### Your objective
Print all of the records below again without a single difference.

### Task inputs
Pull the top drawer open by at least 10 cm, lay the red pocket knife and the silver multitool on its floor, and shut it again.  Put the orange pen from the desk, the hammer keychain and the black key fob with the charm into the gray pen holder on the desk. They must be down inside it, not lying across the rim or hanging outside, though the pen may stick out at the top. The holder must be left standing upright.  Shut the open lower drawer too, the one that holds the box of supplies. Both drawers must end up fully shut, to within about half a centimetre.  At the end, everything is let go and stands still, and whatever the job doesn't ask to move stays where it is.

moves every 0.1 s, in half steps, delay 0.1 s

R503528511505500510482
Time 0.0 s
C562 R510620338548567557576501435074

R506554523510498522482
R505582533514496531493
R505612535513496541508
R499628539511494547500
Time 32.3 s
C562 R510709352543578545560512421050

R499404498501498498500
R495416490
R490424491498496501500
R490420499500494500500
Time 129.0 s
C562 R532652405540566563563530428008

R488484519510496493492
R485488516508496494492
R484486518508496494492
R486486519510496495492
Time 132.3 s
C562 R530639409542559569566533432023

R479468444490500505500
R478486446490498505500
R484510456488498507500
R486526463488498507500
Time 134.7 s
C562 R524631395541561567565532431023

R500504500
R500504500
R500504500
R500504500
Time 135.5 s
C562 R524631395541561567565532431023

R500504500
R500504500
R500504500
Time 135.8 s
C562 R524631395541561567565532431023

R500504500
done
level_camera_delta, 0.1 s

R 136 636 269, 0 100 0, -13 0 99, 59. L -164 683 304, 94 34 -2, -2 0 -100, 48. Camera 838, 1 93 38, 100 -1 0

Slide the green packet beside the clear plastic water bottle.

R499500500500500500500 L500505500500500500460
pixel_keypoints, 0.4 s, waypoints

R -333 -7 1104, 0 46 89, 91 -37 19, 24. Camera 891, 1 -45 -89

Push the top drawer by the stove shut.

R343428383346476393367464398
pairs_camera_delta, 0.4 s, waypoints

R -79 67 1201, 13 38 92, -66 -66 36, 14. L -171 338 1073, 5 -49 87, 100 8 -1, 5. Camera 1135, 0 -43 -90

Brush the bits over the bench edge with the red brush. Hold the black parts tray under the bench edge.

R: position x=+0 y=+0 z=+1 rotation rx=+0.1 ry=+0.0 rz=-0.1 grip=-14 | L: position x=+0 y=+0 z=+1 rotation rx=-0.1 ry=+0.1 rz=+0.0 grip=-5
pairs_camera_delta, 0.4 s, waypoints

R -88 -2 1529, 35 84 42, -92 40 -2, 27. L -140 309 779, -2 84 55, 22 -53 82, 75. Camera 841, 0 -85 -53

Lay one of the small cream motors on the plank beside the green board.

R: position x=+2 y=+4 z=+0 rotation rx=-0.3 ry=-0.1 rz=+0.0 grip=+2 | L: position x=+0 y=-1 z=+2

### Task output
Pull the top drawer open by at least 10 cm, lay the red pocket knife and the silver multitool on its floor, and shut it again.  Put the orange pen from the desk, the hammer keychain and the black key fob with the charm into the gray pen holder on the desk. They must be down inside it, not lying across the rim or hanging outside, though the pen may stick out at the top. The holder must be left standing upright.  Shut the open lower drawer too, the one that holds the box of supplies. Both drawers must end up fully shut, to within about half a centimetre.  At the end, everything is let go and stands still, and whatever the job doesn't ask to move stays where it is.

moves every 0.1 s, in half steps, delay 0.1 s

R503528511505500510482
Time 0.0 s
C562 R510620338548567557576501435074

R506554523510498522482
R505582533514496531493
R505612535513496541508
R499628539511494547500
Time 32.3 s
C562 R510709352543578545560512421050

R499404498501498498500
R495416490
R490424491498496501500
R490420499500494500500
Time 129.0 s
C562 R532652405540566563563530428008

R488484519510496493492
R485488516508496494492
R484486518508496494492
R486486519510496495492
Time 132.3 s
C562 R530639409542559569566533432023

R479468444490500505500
R478486446490498505500
R484510456488498507500
R486526463488498507500
Time 134.7 s
C562 R524631395541561567565532431023

R500504500
R500504500
R500504500
R500504500
Time 135.5 s
C562 R524631395541561567565532431023

R500504500
R500504500
R500504500
Time 135.8 s
C562 R524631395541561567565532431023

R500504500
done
level_camera_delta, 0.1 s

R 136 636 269, 0 100 0, -13 0 99, 59. L -164 683 304, 94 34 -2, -2 0 -100, 48. Camera 838, 1 93 38, 100 -1 0

Slide the green packet beside the clear plastic water bottle.

R499500500500500500500 L500505500500500500460
pixel_keypoints, 0.4 s, waypoints

R -333 -7 1104, 0 46 89, 91 -37 19, 24. Camera 891, 1 -45 -89

Push the top drawer by the stove shut.

R343428383346476393367464398
pairs_camera_delta, 0.4 s, waypoints

R -79 67 1201, 13 38 92, -66 -66 36, 14. L -171 338 1073, 5 -49 87, 100 8 -1, 5. Camera 1135, 0 -43 -90

Brush the bits over the bench edge with the red brush. Hold the black parts tray under the bench edge.

R: position x=+0 y=+0 z=+1 rotation rx=+0.1 ry=+0.0 rz=-0.1 grip=-14 | L: position x=+0 y=+0 z=+1 rotation rx=-0.1 ry=+0.1 rz=+0.0 grip=-5
pairs_camera_delta, 0.4 s, waypoints

R -88 -2 1529, 35 84 42, -92 40 -2, 27. L -140 309 779, -2 84 55, 22 -53 82, 75. Camera 841, 0 -85 -53

Lay one of the small cream motors on the plank beside the green board.

R: position x=+2 y=+4 z=+0 rotation rx=-0.3 ry=-0.1 rz=+0.0 grip=+2 | L: position x=+0 y=-1 z=+2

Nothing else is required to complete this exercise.